Lack of attorney-client privilege
Of course, large-scale incidents can precipitate legal or regulatory action against an organization from consumers, businesses or government authorities. Organizations are especially at risk of legal actions if cybercriminals have accessed or stolen sensitive
data, such as personally identifiable information or protected health information. Parties that are suing you can use evidence in legal proceedings if you conduct security work without attorney-client privilege. Be sure to coordinate with your legal
counsel through all phases of an incident response to avoid improper disclosures.
Insufficient mitigation
Security departments often won’t fully mitigate intrusions and only take selective countermeasures. For example, an organization might decide to block suspicious or malicious internet protocol (IP) addresses during an incident, which might only motivate
the adversary to merely switch to another IP. The organization could become blind to the adversary activities, and the intrusion continues.
Failure to exploit forensic findings throughout enterprise
The investigative process requires forensic findings from both the host computers that were used in the attack and the organization’s network. But if organizations haven’t been continuously and repeatedly tracking all systems, they run the risk of failing
to identify other compromised systems. Or they fail to aid in remediation steps, such as patching computers with the latest operating system, application or anti-virus software, replacing end-of-life or obsolete systems, closing network ports, etc.
These errors can lead to adversaries regaining or maintaining access to networks via different hosts.
Questions to ask
During a cyber incident, CFEs can ask these questions to help understand key issues:
- How did the adversary compromise the environment? In other words, how did they get in?
- What occurred during the intrusion?
- What system(s) did the adversary access within the organization?
- What user account credentials did the adversary steal?
- What data, if any, did the adversary access or steal?
- Is the adversary still inside the environment?

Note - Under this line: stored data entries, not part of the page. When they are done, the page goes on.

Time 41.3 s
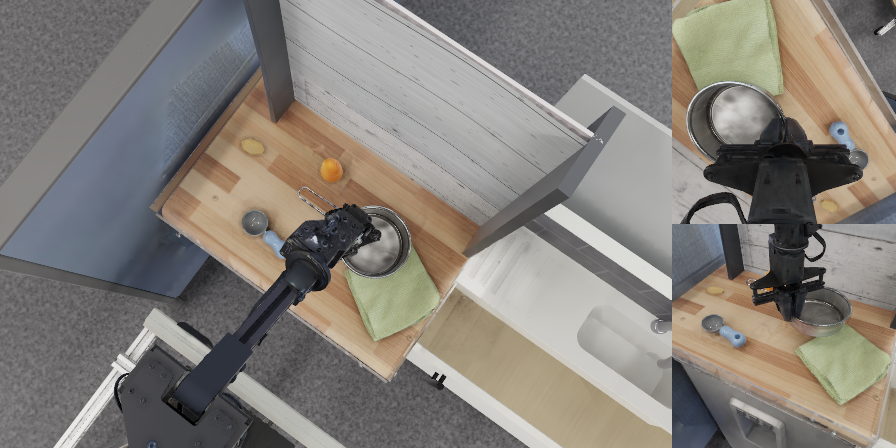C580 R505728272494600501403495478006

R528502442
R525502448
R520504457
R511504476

- Has the organization preserved the affected computers, servers and network logs?
- Should we inform legal counsel (internal and/or external)?
- What remediation steps has the organization already implemented?
The views expressed are those of the contributors and not necessarily those of Ernst & Young LLP or other members of the global EY organization.
Vincent M. Walden, CFE, CPA, is a partner in Ernst & Young LLP’s Forensic & Integrity Services practice. Contact him at vincent.walden@ey.com.
Shawn Fohs, CISM, is a senior manager in Ernst & Youngs LLP’s Forensic & Integrity Services Practice. Contact him at shawn.fohs@ey.com.
Chip Guy, CFE, is a senior manager in Ernst & Youngs LLP’s Forensic & Integrity Services Practice. Contact him at chip.guy@ey.com.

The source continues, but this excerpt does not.